Empat Tersangka Ditetapkan dalam Kasus Pemalsuan SHGB Pagar Laut di Tangerang
Jakarta.BeritaFaktaBanten.Com
Penyidik Direktorat Tindak Pidana Umum (Dittipidum) Bareskrim Polri resmi menetapkan empat tersangka dalam kasus dugaan pemalsuan Sertifikat Hak Guna Bangunan (SHGB) terkait proyek pagar laut di Desa Kohod, Kecamatan Pakuhaji, Kabupaten Tangerang, Banten.
Direktur Tindak Pidana Umum Bareskrim Polri, Brigjen Pol Djuhandhani Rahardjo Puro, mengungkapkan bahwa penetapan tersangka dilakukan setelah penyidik menggelar perkara secara menyeluruh. Salah satu tersangka yang ditetapkan adalah Kepala Desa (Kades) Kohod, Arsin.
“Seluruh penyidik yang mengikuti gelar perkara sepakat menetapkan empat tersangka dalam kasus pemalsuan ini, yang melibatkan pemalsuan sejumlah dokumen terkait permohonan hak atas tanah,” ujar Djuhandhani kepada wartawan, Selasa (18/2/2025).
Selain Arsin, tiga tersangka lainnya adalah Sekretaris Desa Kohod berinisial UK serta dua penerima kuasa berinisial SP dan CE.
Mereka diduga bersekongkol dalam pemalsuan dokumen untuk mengajukan hak atas tanah.
Keempatnya diketahui telah membuat serta menggunakan surat-surat palsu, seperti girik, surat pernyataan penguasaan fisik bidang tanah, surat pernyataan tidak sengketa, serta berbagai dokumen lain yang digunakan untuk mengajukan permohonan sertifikat tanah.
Pemalsuan ini berlangsung sejak Desember 2023 hingga November 2024.
“Para tersangka seolah-olah bertindak sebagai pemohon yang mengajukan pengukuran tanah melalui KJSB Raden Muhamad Lukman Fauzi Parikesit.
Akibatnya, terbit 260 SHM atas nama warga Kohod,” tambah Djuhandhani.
Saat ini, penyidik Bareskrim Polri tengah melengkapi administrasi penyidikan serta akan mengambil langkah hukum lebih lanjut untuk menuntaskan kasus ini.
Kades Kohod Klaim Sebagai Korban
Sebelumnya, Kades Kohod, Arsin, mengklaim bahwa dirinya hanyalah korban dalam kasus penerbitan SHGB dan SHM pagar laut yang menyeret namanya.
Dalam sebuah video klarifikasi berdurasi dua menit yang diterima Pers pada Sabtu (15/2/2025),
Arsin menyatakan bahwa keterlibatannya dalam kasus ini terjadi akibat kurangnya pemahaman mengenai administrasi pertanahan.

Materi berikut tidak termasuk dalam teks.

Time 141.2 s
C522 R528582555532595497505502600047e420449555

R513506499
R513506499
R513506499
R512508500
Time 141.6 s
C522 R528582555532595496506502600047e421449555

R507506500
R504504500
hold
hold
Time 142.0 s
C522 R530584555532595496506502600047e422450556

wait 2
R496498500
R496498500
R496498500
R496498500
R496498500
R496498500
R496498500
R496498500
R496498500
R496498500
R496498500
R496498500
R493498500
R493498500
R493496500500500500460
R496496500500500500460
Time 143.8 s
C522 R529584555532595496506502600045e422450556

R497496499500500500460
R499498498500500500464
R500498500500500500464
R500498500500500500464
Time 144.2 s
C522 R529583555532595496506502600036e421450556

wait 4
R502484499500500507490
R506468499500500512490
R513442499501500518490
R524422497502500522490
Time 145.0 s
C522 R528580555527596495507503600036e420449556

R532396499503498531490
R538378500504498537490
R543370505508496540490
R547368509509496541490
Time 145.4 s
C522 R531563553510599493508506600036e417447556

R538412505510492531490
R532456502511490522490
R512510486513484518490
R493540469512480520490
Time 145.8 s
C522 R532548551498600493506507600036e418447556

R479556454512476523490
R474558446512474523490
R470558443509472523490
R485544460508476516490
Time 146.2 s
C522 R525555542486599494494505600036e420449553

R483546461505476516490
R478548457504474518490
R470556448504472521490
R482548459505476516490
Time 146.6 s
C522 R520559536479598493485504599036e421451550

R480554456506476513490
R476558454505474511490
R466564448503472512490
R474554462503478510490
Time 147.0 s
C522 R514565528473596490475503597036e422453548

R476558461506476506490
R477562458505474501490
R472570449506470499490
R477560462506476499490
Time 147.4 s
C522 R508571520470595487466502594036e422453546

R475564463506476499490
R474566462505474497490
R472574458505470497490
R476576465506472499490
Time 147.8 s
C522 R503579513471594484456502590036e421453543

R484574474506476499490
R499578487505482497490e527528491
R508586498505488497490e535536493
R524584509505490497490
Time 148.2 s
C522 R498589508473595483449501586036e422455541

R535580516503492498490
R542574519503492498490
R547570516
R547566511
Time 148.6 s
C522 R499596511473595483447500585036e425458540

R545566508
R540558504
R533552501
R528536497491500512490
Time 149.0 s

“Saya juga korban dalam kasus ini karena ketidaktahuan dan ketidakhati-hatian dalam mengeluarkan surat kepemilikan tanah,” ujar Arsin.
Ia menambahkan bahwa peristiwa ini akan menjadi evaluasi bagi perangkat Desa Kohod agar kesalahan serupa tidak terulang di masa mendatang.
Selain itu, Arsin juga menyampaikan permohonan maaf kepada warga Desa Kohod dan masyarakat Indonesia atas kegaduhan yang terjadi akibat kasus ini.
Sementara itu, kuasa hukum Arsin, Rendy, menyebutkan bahwa kliennya menandatangani dokumen terkait SHGB karena adanya tekanan dari pihak lain.
“Pak Lurah menandatangani dokumen tersebut karena ada desakan dari pihak ketiga. Dalam modusnya, sertifikat bisa terbit jika Pak Lurah menandatangani,” jelasnya.
Rendy menambahkan bahwa dua orang yang diduga berperan besar dalam kasus ini adalah SP dan C, yang berperan sebagai pengurus atau kuasa warga dalam proses pengurusan sertifikat tanah
Kasus ini masih dalam proses penyelidikan lebih lanjut oleh Bareskrim Polri guna mengungkap seluruh pihak yang terlibat serta motif di balik pemalsuan dokumen tersebut.